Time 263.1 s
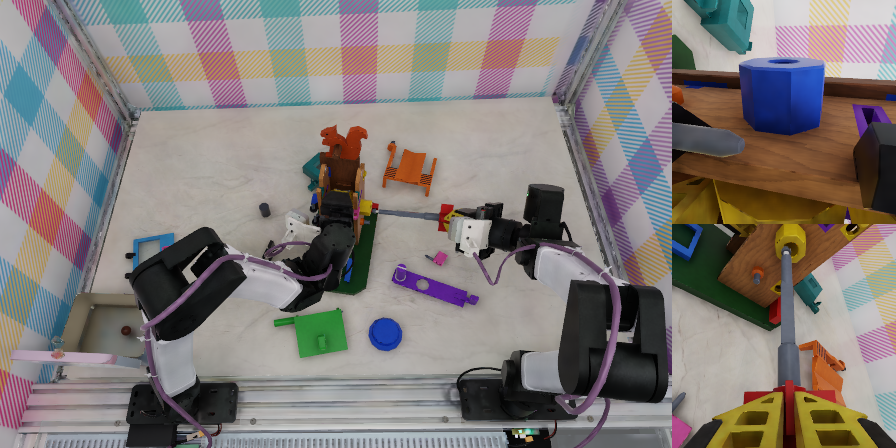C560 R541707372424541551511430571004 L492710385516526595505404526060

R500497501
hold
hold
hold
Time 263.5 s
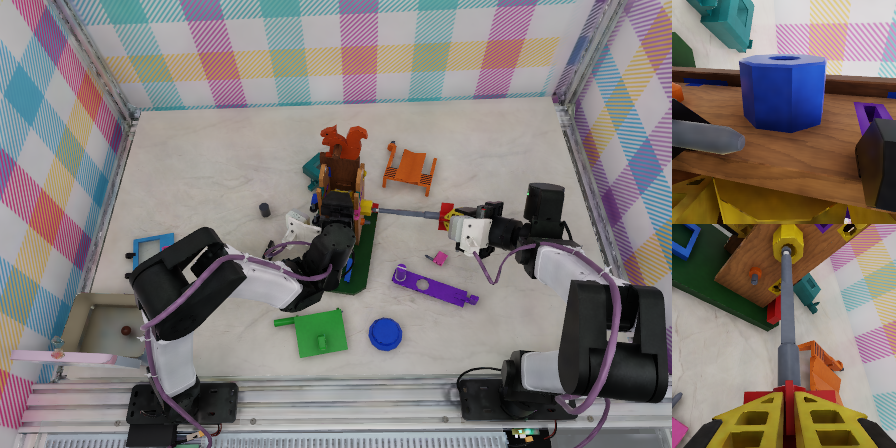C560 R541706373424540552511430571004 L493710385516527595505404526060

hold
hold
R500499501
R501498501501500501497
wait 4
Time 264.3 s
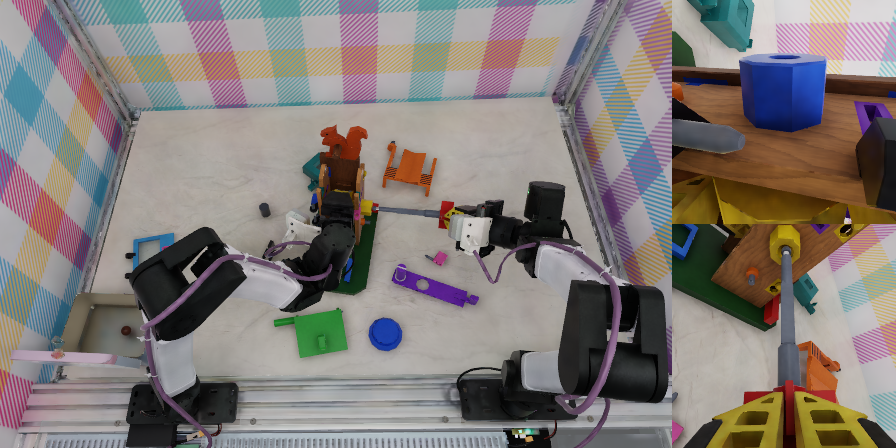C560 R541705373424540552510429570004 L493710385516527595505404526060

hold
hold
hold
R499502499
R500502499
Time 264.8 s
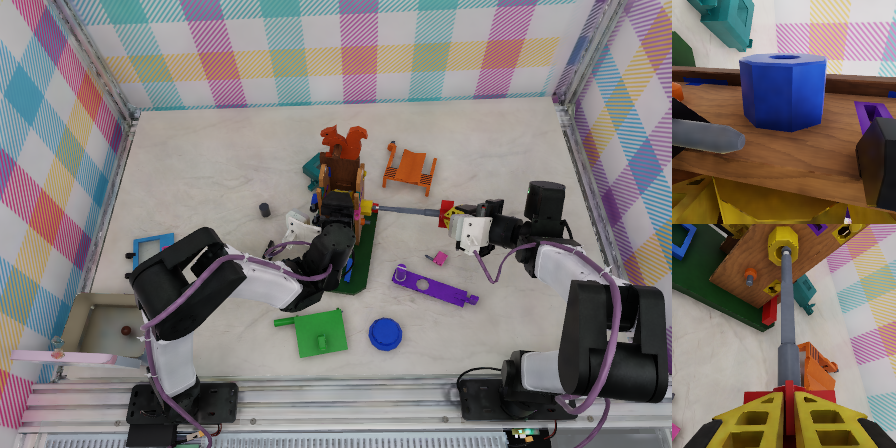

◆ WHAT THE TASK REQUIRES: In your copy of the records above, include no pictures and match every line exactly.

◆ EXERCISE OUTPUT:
Time 263.1 s
C560 R541707372424541551511430571004 L492710385516526595505404526060

R500497501
hold
hold
hold
Time 263.5 s
C560 R541706373424540552511430571004 L493710385516527595505404526060

hold
hold
R500499501
R501498501501500501497
wait 4
Time 264.3 s
C560 R541705373424540552510429570004 L493710385516527595505404526060

hold
hold
hold
R499502499
R500502499
Time 264.8 s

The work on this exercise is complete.